Problematic, expensive and redundant, the standalone CRS and PMS are on borrowed time.

HOW WE GOT HERE
The PMS was born in the late 70s and early 80s on platforms that were, at the time, called mini-computers.  They were only “mini” compared with their predecessor mainframes and had the advantage of not requiring computer rooms with raised floors or IT staffs to run them.  As room racks and NCR4200s were removed, TI-990s, IBM Series-1s, IBM System 34s and others were installed.  At the time, no one envisioned a centralized PMS, and few vendors even offered a multi-property PMS.  They were designed to run inside a single hotel, and that’s what they did.

At about the same time, hotel chains opened central reservations offices, and it didn’t take long before the CRS was created to automate them.  The functionality required was a bit different from the PMS.  The system didn’t need to worry itself with anything that happened after the guest arrived at the hotel, but it did need to allow a call center agent to search for a hotel based on various criteria and provide extremely detailed information on the hotel facilities, inventory and pricing.  It also had to enforce every rule programmatically, leaving no judgment calls to the agent.  Pretty soon the CRSs were connected to global distribution systems (GDSs) and later, online travel agents (OTAs).  Web booking engines appeared soon after the Internet became a reality, and the architecture we have today was largely and firmly established.

WHAT HAS CHANGED
Within the last five years, centralized PMS have become a technical reality.  Cloud computing has caught on, and the attractiveness is compelling. Several chains have now rolled out browser-based PMSs, including Wyndham, Choice, Carlson and others.  For the most part, smaller chains and independents are still using property-based PMSs, but they generally use on-demand (or software as a service – SaaS) reservations and distribution platforms from a variety of vendors.

THE FUTURE
It is hard to imagine a future in which a standalone PMS or CRS makes sense anymore. Ironically, the large hotel chains may be the last ones in the check-in line.  With tens of millions of dollars invested in proprietary CRSs that will not make a good architectural foundation for this new environment,  and with little, if anything, on the market that can scale to thousands of hotels, they are poorly positioned to make the change.  Rather, it is independents and small chains who are poised to be pioneers this time around.

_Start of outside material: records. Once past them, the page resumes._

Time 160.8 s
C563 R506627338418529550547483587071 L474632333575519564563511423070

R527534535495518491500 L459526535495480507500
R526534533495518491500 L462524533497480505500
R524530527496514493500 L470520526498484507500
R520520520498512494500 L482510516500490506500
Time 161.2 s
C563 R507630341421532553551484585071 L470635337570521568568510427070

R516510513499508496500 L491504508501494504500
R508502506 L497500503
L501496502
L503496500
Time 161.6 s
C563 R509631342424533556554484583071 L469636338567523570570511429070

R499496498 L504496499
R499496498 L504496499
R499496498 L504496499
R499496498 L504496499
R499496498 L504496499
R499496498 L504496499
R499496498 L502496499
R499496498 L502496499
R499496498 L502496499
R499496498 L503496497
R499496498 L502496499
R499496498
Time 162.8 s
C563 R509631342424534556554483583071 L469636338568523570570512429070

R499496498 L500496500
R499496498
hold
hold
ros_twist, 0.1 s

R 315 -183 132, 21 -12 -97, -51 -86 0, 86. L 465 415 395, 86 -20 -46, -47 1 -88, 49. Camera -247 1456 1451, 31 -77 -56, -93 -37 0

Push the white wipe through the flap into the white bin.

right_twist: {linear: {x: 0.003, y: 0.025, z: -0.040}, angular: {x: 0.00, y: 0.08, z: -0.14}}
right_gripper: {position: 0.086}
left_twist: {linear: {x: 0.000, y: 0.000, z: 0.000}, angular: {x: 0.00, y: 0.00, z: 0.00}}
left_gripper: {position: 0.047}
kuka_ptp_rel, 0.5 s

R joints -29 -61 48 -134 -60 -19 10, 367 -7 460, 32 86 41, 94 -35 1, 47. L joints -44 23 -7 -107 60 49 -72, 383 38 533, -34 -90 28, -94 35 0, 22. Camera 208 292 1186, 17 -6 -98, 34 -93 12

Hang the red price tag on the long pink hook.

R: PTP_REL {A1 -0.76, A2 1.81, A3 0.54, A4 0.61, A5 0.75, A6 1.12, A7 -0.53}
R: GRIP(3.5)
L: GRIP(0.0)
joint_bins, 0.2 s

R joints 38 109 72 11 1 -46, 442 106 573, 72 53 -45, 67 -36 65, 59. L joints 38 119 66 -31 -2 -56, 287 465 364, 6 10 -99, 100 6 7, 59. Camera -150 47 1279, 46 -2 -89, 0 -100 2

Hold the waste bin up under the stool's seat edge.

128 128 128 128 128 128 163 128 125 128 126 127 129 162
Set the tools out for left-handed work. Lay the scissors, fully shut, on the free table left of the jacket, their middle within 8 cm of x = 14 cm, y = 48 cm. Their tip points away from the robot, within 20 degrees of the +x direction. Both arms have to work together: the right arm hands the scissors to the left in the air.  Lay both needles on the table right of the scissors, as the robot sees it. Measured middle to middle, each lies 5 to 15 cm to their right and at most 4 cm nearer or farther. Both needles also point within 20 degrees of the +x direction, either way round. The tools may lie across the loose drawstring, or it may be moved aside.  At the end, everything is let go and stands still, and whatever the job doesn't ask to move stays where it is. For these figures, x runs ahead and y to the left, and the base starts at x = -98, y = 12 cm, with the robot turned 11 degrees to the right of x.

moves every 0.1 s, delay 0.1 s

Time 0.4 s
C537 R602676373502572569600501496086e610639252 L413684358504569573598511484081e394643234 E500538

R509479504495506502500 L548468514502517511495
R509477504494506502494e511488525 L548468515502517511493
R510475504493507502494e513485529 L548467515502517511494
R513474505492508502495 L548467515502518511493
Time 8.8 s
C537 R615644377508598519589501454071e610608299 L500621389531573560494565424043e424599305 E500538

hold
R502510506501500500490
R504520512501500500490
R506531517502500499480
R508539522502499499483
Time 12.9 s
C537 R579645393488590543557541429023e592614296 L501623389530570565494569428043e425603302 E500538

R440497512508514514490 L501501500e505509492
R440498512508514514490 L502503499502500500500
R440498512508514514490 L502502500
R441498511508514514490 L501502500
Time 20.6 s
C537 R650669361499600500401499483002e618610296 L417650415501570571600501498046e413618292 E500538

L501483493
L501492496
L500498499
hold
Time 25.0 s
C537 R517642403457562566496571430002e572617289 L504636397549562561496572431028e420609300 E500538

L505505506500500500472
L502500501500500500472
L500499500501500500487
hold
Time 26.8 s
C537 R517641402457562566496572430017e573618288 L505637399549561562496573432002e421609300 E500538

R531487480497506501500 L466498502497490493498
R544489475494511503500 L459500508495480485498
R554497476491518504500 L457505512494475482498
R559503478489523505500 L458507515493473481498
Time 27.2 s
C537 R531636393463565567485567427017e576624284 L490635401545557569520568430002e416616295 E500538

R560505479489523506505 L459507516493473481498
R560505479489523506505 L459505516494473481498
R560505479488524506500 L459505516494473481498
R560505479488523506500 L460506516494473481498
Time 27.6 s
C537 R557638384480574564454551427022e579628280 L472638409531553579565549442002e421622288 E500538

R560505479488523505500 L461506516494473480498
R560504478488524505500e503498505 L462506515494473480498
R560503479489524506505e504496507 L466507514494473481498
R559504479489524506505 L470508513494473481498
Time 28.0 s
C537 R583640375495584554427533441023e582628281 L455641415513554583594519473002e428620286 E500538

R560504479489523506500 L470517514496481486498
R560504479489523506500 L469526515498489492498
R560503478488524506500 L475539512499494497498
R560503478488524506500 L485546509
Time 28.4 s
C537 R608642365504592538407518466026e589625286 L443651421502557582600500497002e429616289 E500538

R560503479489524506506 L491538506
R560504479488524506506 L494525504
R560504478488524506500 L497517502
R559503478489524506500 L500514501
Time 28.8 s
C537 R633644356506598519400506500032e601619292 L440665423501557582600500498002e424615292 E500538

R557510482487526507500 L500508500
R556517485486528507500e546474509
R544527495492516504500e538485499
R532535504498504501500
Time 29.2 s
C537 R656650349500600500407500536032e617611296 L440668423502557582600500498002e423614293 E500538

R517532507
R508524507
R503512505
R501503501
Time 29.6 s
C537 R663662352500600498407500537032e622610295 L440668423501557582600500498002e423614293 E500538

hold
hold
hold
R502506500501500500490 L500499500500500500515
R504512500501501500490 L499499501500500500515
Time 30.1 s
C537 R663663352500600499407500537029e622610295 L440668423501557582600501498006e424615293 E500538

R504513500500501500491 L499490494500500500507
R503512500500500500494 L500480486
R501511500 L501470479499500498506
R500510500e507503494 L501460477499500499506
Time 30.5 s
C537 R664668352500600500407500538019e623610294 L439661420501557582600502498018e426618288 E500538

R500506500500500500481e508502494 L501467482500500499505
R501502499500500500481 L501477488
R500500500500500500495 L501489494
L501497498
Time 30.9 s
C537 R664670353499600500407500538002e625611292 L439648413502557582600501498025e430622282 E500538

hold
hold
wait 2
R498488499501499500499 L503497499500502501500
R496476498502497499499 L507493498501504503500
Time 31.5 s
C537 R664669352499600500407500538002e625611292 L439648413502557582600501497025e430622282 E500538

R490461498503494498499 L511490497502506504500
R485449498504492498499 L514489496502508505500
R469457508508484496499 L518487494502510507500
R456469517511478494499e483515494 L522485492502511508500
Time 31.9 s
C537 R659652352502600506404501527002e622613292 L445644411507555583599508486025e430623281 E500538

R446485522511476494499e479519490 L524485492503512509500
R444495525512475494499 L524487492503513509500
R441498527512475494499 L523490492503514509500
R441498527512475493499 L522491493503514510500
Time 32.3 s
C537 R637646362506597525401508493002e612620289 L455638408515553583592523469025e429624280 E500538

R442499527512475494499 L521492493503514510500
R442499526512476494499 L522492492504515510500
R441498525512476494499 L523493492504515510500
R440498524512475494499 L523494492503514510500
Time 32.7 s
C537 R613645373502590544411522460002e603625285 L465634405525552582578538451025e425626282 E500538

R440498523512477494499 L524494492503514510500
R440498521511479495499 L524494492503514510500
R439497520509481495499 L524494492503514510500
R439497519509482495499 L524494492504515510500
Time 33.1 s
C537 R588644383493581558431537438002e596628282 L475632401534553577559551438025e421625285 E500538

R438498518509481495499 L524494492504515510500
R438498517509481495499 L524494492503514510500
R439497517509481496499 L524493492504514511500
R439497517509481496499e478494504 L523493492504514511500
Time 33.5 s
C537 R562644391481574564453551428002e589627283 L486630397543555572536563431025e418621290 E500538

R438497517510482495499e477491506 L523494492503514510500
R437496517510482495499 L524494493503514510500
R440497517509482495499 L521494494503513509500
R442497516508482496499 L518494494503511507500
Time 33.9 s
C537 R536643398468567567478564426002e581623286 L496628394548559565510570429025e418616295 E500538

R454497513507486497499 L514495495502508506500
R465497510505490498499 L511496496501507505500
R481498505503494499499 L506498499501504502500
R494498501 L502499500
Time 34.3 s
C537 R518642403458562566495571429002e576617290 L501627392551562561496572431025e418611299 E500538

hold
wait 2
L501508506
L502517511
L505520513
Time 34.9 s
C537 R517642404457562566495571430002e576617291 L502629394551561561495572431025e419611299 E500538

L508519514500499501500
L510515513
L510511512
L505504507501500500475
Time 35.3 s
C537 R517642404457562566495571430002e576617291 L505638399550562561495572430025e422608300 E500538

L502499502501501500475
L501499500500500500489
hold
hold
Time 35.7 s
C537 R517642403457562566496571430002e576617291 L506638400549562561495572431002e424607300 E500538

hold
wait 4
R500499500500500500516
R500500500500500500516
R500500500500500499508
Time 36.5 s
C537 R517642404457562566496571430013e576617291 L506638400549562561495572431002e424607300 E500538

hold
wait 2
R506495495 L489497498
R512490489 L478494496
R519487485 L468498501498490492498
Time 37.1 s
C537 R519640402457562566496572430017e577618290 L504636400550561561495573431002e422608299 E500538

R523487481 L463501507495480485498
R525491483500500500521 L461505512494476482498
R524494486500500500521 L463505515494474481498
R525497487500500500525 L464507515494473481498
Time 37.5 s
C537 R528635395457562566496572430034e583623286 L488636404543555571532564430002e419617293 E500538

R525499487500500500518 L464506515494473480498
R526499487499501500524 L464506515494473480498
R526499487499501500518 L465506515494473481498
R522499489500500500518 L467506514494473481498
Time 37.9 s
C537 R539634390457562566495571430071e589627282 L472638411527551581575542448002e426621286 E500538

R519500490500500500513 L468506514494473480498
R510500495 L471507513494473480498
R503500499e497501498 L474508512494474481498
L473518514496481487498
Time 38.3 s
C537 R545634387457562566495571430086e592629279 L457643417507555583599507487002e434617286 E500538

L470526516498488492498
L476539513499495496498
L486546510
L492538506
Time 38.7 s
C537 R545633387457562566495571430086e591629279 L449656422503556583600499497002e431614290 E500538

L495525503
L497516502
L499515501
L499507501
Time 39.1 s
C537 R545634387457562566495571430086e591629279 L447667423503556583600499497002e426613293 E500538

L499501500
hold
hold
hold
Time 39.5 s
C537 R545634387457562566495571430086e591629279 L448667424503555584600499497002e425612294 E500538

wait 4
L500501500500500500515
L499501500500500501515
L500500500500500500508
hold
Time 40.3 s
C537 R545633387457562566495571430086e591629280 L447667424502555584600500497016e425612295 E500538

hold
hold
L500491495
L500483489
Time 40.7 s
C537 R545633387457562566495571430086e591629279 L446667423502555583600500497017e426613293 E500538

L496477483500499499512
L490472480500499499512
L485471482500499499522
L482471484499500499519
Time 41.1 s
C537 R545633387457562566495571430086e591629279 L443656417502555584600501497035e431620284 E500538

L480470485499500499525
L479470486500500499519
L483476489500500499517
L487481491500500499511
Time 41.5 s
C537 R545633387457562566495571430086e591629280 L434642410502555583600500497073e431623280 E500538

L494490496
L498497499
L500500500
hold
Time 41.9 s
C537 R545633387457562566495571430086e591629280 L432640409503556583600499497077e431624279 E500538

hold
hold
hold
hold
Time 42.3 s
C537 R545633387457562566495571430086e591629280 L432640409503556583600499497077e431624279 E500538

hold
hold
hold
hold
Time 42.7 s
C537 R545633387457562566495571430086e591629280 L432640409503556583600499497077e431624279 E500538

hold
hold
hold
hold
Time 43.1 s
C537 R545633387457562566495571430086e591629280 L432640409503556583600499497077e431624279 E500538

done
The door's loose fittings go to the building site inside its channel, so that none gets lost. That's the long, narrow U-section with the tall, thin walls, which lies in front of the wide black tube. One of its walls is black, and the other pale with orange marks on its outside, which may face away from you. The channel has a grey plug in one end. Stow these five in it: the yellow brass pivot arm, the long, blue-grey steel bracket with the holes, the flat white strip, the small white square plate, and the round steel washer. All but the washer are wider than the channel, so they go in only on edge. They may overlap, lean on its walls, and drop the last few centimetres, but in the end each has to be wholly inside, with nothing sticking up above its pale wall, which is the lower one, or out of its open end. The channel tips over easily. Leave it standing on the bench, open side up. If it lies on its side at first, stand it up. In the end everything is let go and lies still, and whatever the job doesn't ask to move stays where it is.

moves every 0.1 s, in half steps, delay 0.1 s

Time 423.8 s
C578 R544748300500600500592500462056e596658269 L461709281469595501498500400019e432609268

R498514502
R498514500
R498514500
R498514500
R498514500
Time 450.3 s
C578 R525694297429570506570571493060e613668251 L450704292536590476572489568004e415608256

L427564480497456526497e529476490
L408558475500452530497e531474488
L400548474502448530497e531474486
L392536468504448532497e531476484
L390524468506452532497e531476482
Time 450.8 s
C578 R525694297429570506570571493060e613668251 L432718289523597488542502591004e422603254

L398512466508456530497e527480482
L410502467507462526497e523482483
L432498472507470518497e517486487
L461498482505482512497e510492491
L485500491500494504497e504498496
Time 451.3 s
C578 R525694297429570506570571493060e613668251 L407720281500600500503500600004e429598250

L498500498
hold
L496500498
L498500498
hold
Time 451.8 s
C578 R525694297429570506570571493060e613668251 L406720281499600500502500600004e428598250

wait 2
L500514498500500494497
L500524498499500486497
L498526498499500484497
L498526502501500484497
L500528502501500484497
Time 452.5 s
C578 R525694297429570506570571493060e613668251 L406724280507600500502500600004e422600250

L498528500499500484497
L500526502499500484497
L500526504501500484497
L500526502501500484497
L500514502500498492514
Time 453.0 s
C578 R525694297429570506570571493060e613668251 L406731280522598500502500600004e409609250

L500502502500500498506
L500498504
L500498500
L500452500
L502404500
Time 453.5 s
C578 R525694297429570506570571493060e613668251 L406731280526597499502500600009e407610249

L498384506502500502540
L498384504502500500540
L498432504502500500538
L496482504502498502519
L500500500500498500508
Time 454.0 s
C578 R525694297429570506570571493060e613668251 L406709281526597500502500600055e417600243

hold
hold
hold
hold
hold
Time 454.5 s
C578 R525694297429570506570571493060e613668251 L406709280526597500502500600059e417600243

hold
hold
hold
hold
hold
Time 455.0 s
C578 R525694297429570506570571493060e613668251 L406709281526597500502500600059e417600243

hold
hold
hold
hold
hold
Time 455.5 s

Are you with an independent hotel in need of a new PMS?  Instead of using different systems and providers for PMS and CRS, why not go with a vendor who can provide a hosted PMS with an integrated Web booking engine and  connectivity to all GDSs and a variety of OTAs?  This vendor will not only provide the software, they will host it, operate it professionally and securely, and charge you based on a subscription or transaction fee.  Are there companies out there today who can do this?  Yes, there are a few.  However, if you are a buyer looking for this combined solution, you should tread carefully.  The products on the market are few, and they are first generation.  It may not be in your best interest to jump into this world too quickly unless you have a tolerance for being on the “bleeding edge.”  However,  these systems are evolving quickly, and the options will be plentiful in the very near future.

If you work for a PMS or CRS vendor, and you don’t have a strategy for this evolution, you should be nervous.  Because, like the room rack vendors of yesteryear, your company will be irrelevant in five years, 10 years at the very most.

So what about our enlightened CIO back at the data center?  He is mesmerized by the blinking lights of the servers, dreaming about a day in the future when one system replaces two.  And he wisely decides that this is not a good time to return to the office and explain this inefficient, costly situation to the CEO.  Rather than shouldering the blame for the result of 40 years of hotel technology, and without a solution ready to replace it, he bides his time and envisions the future.  He starts planning now because that enterprise, integrated, centralized solution is not far off, and the ROI on that project will be magnificent.